Remote terminal would be a welcomed change to the architecture because it minimizes the possible attack surface of the IoT devices as well as the management overhead for us.
Getting the system image onto hardware
Now, I wanna talk about the problem of how to get the final system image onto the target device. This turns out to be a pretty tricky task.
In inovex Smart Building, we came up with the most straightforward solution: simply copying the final image onto the target disk via USB. This is probably the easiest approach, and because it is a developmental project, also appropriate.
But thinking of a bigger IoT project, this method can quickly lead to bottlenecks. It should be obvious that manually attaching every new device to power and USB in order to copy the image does not scale well with hundreds or thousands of devices.
So let us take a moment to think about this. We would like to prevent manually copying the software onto every device. It would be optimal if we could directly flash the software onto storage. However, since we used a simple hard drive for that, we would still need to attach the hard drive via SATA/USB.
Installation via network
One approach would be to use pre-installed firmware by the device manufacturer which allows to download and install a specific device image. This would still need manual work (power and network connections), but would definitely be more automated. However, at least the Intel NUC (used in Smart Building as gateway hardware) does not come with such firmware.
Another possibility would be to perform a PXE boot with a minimal Linux system which then executes something like curl -L https://www.example.com/our-system-software.iso | dd of=/dev/sda. It is similar to the previous approach but does not require pre-installed firmware (except PXE/BIOS/UEFI, of course). This would actually be an advancement compared to manual copying, but would still require powering up every device once and also requires a special provisioning network (PXE, TFTP server, VLAN management, etc.). So there is still at least some degree of manual work needed.
Hardware vendor assistance
For this problem to be solved properly, i.e., to gain a maximum degree of automation, we would require control over the hardware manufacturing process itself or provisioning assistance from the hardware vendor.
With the help of the hardware manufacturer, preloading our final image becomes possible, or some other assistance from the hardware vendor may be offered, e.g., an automatable provisioning tool, or the aforementioned “factory mode“ (pre-installed firmware). Big vendors like Apple use those processes to produce millions of devices in order to get them straight into the hands of their customers.
Mender developer Northern.tech provided us with an example of such an integration, where one of their customers has set up Zero Touch Provisioning using NXP EdgeLock, Mender, and Azure Device Provisioning Service. Each device has its own mTLS key-pair embedded into the EdgeLock secure element for authentication with Mender. An initial image is contained on the device storage from the factory.

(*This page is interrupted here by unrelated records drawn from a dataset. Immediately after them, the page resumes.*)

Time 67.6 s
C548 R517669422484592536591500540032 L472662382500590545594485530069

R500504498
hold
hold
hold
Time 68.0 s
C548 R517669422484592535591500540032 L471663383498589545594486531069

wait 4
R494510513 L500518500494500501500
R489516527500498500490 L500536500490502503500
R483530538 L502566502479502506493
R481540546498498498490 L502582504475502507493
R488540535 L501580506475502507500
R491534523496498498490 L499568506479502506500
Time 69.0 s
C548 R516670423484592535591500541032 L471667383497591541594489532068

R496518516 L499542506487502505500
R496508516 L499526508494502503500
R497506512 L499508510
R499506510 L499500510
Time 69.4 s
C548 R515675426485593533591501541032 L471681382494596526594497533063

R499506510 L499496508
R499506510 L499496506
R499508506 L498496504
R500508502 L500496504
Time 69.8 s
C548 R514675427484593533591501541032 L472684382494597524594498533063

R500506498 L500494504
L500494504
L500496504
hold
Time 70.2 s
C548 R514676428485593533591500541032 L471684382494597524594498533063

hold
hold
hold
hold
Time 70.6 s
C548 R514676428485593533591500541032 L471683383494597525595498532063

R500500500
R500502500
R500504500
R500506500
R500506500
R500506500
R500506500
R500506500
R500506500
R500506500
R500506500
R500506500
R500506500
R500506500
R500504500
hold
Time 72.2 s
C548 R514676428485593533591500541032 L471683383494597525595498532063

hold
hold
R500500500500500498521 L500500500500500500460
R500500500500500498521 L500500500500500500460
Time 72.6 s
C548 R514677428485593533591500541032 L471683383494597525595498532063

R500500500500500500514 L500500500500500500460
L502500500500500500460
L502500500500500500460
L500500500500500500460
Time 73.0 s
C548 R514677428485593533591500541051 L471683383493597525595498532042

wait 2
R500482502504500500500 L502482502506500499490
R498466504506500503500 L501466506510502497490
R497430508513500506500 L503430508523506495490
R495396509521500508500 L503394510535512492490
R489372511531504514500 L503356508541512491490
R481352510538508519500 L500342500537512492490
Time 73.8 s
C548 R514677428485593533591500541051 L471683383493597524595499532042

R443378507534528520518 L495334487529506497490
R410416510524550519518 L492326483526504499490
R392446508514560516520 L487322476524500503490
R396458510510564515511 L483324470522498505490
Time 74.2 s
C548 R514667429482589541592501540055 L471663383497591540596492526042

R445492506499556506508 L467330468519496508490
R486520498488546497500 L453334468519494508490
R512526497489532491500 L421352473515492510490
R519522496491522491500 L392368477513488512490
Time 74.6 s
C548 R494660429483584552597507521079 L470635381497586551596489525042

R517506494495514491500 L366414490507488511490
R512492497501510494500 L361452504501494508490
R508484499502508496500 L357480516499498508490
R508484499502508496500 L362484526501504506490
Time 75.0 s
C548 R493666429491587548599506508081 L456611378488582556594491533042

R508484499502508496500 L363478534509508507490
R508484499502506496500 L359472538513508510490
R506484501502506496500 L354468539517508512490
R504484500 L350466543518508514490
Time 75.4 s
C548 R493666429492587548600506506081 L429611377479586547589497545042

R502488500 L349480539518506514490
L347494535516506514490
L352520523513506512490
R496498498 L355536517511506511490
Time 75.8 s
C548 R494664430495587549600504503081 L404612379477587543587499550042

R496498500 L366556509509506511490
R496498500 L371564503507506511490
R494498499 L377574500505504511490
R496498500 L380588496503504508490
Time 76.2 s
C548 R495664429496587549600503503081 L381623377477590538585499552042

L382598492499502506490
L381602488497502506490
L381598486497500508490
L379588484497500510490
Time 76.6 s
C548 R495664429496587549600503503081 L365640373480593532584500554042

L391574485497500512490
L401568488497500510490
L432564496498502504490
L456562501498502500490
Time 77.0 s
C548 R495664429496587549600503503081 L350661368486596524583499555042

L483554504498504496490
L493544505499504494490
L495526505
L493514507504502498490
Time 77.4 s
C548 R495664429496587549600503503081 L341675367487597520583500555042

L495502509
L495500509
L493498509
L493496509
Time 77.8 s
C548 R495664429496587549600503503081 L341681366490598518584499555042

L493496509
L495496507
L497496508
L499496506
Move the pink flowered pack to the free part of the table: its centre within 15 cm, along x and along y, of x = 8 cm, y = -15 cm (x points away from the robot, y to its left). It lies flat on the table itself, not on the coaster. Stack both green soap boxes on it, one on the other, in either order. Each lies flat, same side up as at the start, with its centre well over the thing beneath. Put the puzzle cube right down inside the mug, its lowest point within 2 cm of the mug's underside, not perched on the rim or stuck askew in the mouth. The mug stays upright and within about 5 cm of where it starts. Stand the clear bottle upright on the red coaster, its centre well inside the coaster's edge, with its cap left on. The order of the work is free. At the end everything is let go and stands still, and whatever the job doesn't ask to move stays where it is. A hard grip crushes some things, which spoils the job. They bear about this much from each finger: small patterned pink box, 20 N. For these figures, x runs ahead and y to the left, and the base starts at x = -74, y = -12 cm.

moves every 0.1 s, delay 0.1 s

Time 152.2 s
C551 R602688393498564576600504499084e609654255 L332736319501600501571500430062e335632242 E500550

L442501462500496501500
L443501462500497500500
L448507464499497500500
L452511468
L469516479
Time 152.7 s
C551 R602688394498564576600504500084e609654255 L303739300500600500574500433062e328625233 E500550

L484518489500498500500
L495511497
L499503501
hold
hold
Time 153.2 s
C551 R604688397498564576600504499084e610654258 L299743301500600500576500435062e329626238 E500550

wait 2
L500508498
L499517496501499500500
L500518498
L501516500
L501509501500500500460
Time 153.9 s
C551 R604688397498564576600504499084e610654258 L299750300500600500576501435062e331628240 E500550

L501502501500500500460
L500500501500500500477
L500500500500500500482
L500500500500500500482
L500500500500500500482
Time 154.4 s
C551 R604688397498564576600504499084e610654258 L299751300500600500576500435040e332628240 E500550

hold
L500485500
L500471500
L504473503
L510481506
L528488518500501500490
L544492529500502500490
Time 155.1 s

In conclusion, to solve this problem properly, cooperation with the hardware vendor is significantly important. Its service offerings can be used to provide them with a custom image, which will then be flashed onto the device during manufacturing.
However, for IoT projects where the device fleet is manageable, a simple PXE environment might be the best and most cost-effective option.
We have taken a look at the architecture of the Smart Building project at inovex, considering the general purpose as well as the client and server deployments and their rough interaction.
Knowing the overall structure, we then observed possible optimizations enabled by new features in the software stack, namely the removal of complexity in our custom provisioning software, and the replacement of the gateway’s SSH server for debugging with a smaller attack surface and less management overhead.
Lastly, we thought about how to optimize the process of installing the final system image onto target hardware and considered one real-world example used in production.